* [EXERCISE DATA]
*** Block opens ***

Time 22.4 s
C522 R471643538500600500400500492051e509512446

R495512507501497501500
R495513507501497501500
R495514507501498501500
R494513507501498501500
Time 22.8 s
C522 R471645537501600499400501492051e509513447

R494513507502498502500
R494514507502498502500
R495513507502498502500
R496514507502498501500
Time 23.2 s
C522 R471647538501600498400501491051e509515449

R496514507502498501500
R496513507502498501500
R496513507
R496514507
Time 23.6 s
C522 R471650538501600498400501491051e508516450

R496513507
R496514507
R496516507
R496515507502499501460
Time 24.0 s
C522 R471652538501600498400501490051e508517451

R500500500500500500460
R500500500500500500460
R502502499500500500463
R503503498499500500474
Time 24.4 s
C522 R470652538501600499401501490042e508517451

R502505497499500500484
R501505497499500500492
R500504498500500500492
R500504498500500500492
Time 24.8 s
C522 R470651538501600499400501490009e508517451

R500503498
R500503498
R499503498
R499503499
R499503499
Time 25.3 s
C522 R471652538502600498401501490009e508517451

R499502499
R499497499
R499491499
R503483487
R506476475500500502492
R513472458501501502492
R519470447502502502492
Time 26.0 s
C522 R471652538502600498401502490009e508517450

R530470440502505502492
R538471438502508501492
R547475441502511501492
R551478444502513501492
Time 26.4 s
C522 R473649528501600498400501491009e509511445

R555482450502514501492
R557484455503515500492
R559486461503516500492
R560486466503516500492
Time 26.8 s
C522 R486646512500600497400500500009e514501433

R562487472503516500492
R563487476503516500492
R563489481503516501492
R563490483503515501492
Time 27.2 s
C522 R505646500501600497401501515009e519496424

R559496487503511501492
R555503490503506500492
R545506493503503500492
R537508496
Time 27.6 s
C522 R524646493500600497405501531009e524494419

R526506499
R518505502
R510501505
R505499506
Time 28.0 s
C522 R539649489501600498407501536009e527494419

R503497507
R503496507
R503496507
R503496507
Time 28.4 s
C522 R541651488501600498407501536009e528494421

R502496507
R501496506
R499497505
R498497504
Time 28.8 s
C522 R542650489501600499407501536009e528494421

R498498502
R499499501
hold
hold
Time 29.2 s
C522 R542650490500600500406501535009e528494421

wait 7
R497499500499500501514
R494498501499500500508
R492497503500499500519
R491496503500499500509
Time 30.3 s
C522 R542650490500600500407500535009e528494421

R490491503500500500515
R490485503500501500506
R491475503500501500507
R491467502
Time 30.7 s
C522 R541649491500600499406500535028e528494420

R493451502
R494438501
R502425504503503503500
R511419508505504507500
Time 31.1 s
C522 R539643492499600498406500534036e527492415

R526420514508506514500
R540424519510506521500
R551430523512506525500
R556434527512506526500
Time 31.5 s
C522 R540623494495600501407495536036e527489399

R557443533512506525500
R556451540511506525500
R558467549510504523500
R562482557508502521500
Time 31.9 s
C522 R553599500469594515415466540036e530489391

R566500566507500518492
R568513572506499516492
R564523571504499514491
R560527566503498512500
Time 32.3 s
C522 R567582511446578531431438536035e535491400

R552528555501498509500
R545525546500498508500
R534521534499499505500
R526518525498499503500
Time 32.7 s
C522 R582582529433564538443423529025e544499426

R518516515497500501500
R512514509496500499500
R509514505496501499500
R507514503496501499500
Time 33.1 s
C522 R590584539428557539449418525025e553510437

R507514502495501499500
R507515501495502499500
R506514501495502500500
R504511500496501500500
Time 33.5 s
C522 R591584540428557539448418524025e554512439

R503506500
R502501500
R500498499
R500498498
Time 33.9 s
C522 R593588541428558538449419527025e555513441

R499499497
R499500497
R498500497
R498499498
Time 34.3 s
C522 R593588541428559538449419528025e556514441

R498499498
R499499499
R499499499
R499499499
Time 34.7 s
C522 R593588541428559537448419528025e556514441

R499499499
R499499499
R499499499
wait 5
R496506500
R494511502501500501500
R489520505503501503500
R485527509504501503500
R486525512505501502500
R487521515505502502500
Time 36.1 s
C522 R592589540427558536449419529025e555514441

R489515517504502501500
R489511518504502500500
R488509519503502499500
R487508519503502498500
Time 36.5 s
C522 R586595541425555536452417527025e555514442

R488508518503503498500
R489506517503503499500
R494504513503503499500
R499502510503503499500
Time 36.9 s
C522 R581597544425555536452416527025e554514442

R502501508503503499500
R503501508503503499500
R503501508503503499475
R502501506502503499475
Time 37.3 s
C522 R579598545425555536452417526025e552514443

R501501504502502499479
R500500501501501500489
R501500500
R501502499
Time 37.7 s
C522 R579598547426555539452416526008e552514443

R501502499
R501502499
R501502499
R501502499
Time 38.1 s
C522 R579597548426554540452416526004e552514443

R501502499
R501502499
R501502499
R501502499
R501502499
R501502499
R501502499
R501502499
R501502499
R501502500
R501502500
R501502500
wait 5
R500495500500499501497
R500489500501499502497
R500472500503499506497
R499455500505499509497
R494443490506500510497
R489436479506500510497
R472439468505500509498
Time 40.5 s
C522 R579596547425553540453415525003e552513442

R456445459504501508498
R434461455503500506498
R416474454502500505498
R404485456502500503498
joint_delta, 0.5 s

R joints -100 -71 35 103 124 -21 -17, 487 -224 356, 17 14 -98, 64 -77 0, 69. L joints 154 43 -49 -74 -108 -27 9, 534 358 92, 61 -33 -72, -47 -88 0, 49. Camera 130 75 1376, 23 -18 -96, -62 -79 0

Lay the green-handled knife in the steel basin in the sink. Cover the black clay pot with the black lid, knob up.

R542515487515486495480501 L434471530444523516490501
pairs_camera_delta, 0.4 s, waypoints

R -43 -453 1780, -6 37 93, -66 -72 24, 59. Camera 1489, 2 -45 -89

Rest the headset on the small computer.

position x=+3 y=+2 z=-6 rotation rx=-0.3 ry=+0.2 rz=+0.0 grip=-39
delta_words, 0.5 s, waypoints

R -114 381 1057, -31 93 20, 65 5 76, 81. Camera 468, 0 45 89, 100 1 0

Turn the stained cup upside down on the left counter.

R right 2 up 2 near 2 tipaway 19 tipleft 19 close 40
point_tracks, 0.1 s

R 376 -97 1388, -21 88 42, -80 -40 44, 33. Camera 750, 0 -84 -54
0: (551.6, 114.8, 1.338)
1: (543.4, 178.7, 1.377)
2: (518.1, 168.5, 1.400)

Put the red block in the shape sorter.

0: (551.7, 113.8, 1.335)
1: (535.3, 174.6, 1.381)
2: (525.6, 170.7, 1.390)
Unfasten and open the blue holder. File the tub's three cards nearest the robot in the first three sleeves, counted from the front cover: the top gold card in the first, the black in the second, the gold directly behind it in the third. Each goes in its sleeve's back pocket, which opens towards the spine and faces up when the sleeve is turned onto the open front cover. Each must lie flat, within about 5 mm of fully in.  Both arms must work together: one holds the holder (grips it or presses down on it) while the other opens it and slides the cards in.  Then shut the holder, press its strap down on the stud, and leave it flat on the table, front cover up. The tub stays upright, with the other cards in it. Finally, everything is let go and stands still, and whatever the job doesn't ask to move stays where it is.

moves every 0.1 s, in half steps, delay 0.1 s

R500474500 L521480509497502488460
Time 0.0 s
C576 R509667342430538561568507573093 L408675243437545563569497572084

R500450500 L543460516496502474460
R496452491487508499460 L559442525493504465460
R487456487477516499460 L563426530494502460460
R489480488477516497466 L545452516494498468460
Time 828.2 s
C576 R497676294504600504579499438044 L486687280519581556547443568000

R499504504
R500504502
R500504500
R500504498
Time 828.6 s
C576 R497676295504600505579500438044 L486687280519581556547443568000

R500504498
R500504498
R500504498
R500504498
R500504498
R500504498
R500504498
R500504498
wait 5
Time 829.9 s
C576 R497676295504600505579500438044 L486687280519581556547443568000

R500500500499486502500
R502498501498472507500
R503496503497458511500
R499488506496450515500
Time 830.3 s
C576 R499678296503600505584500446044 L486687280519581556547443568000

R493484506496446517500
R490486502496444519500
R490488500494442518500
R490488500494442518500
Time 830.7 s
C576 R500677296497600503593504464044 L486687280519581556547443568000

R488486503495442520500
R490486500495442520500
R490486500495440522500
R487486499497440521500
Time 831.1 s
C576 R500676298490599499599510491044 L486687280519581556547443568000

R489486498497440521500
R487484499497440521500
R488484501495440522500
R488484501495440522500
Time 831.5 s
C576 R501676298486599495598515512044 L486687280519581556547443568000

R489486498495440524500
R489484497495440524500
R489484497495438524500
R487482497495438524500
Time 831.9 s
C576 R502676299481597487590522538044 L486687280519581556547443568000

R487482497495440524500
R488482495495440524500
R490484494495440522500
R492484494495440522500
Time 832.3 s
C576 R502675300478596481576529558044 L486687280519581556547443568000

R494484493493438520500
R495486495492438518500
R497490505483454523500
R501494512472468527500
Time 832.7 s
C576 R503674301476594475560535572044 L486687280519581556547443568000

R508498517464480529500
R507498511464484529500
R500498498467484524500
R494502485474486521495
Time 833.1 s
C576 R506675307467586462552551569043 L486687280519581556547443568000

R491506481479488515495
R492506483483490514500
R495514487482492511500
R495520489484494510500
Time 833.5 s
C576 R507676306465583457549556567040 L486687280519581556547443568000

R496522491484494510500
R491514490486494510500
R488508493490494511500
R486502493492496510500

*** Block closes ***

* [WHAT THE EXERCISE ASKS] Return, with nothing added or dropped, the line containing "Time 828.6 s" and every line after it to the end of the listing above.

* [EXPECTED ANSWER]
Time 828.6 s
C576 R497676295504600505579500438044 L486687280519581556547443568000

R500504498
R500504498
R500504498
R500504498
R500504498
R500504498
R500504498
R500504498
wait 5
Time 829.9 s
C576 R497676295504600505579500438044 L486687280519581556547443568000

R500500500499486502500
R502498501498472507500
R503496503497458511500
R499488506496450515500
Time 830.3 s
C576 R499678296503600505584500446044 L486687280519581556547443568000

R493484506496446517500
R490486502496444519500
R490488500494442518500
R490488500494442518500
Time 830.7 s
C576 R500677296497600503593504464044 L486687280519581556547443568000

R488486503495442520500
R490486500495442520500
R490486500495440522500
R487486499497440521500
Time 831.1 s
C576 R500676298490599499599510491044 L486687280519581556547443568000

R489486498497440521500
R487484499497440521500
R488484501495440522500
R488484501495440522500
Time 831.5 s
C576 R501676298486599495598515512044 L486687280519581556547443568000

R489486498495440524500
R489484497495440524500
R489484497495438524500
R487482497495438524500
Time 831.9 s
C576 R502676299481597487590522538044 L486687280519581556547443568000

R487482497495440524500
R488482495495440524500
R490484494495440522500
R492484494495440522500
Time 832.3 s
C576 R502675300478596481576529558044 L486687280519581556547443568000

R494484493493438520500
R495486495492438518500
R497490505483454523500
R501494512472468527500
Time 832.7 s
C576 R503674301476594475560535572044 L486687280519581556547443568000

R508498517464480529500
R507498511464484529500
R500498498467484524500
R494502485474486521495
Time 833.1 s
C576 R506675307467586462552551569043 L486687280519581556547443568000

R491506481479488515495
R492506483483490514500
R495514487482492511500
R495520489484494510500
Time 833.5 s
C576 R507676306465583457549556567040 L486687280519581556547443568000

R496522491484494510500
R491514490486494510500
R488508493490494511500
R486502493492496510500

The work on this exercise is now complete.